- Flag Coat of arms
- Coordinates (Babice): 50°4′12″N 19°26′55″E﻿ / ﻿50.07000°N 19.44861°E
- Country: Poland
- Voivodeship: Lesser Poland
- County: Chrzanów
- Seat: Babice

Area
- • Total: 54.47 km^{2} (21.03 sq mi)

Population (2006)
- • Total: 8,803
- • Density: 161.6/km^{2} (418.6/sq mi)
- Website: http://www.babice.pl/

= Gmina Babice =

Gmina Babice is a rural gmina (administrative district) in Chrzanów County, Lesser Poland Voivodeship, in southern Poland.

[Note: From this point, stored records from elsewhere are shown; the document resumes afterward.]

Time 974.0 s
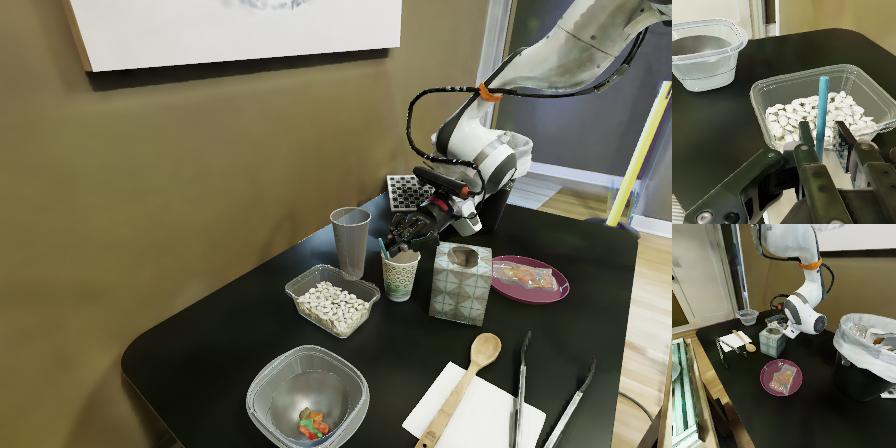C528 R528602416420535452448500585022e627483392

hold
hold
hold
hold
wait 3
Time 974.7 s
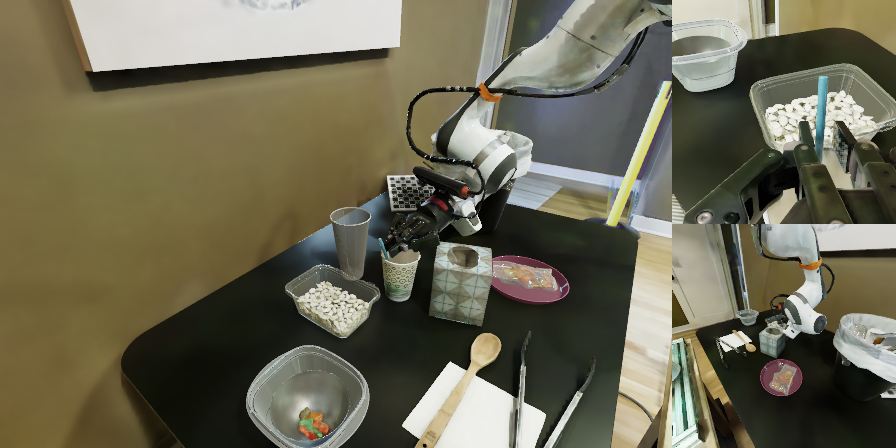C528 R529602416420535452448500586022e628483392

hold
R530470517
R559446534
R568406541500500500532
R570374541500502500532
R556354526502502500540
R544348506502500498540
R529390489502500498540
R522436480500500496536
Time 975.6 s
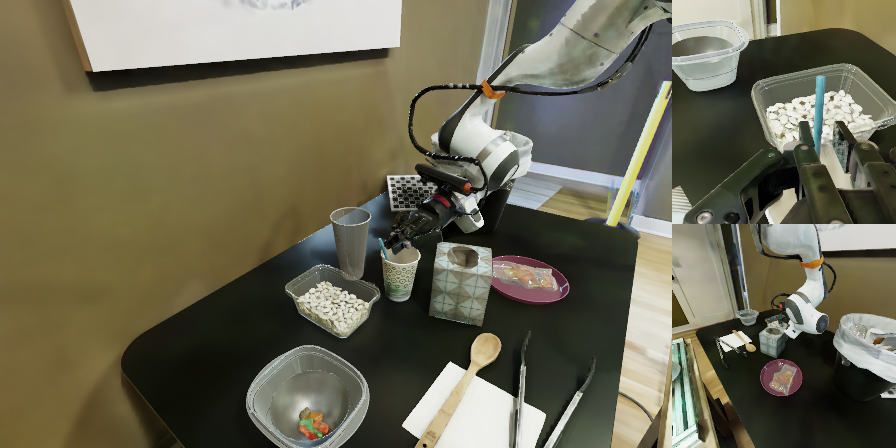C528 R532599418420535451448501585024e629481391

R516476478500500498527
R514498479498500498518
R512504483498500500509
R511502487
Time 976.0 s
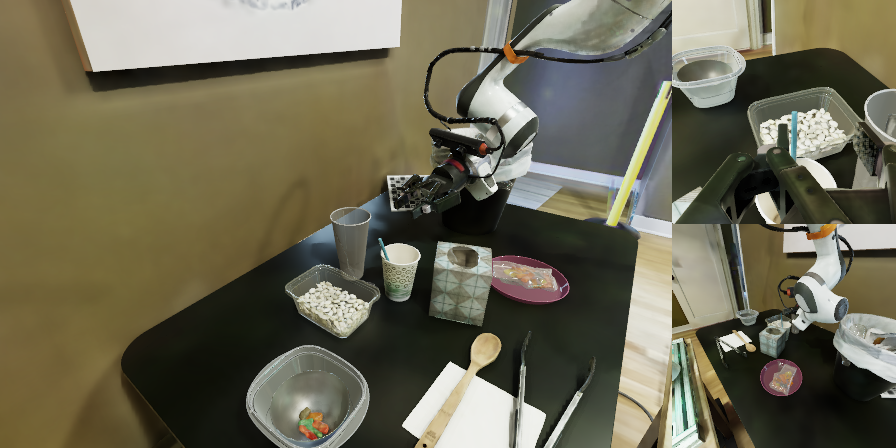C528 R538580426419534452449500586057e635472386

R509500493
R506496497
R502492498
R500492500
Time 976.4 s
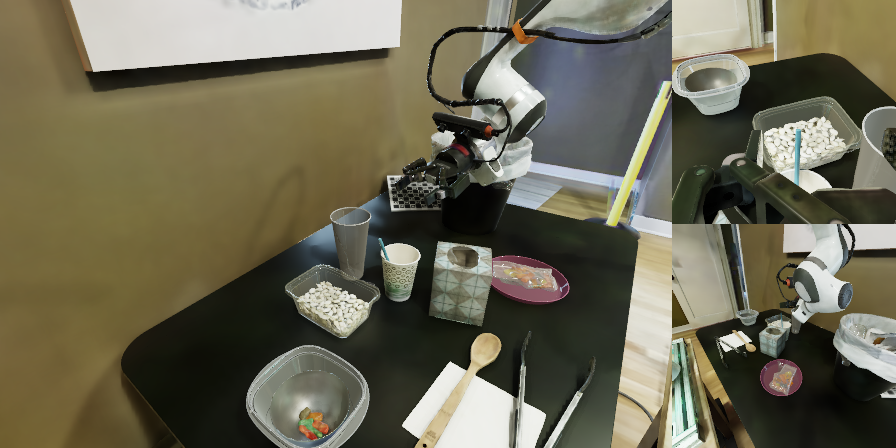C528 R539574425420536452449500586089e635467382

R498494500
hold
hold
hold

Its seat is the village of Babice, which lies approximately 8 km south-east of Chrzanów and 36 km west of the regional capital Kraków.

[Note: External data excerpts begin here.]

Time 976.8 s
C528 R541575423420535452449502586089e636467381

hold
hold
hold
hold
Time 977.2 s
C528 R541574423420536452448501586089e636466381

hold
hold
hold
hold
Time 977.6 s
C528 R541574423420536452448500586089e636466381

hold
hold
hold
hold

The gmina covers an area of 54.47 km2, and as of 2006 its total population is 8,803.

The gmina contains part of the protected area called Tenczynek Landscape Park.

==Villages==
Gmina Babice contains the villages and settlements of Babice, Jankowice, Mętków, Olszyny, Rozkochów, Włosień, Wygiełzów and Zagórze.

==Neighbouring gminas==
Gmina Babice is bordered by the gminas of Alwernia, Chrzanów, Libiąż, Przeciszów and Zator.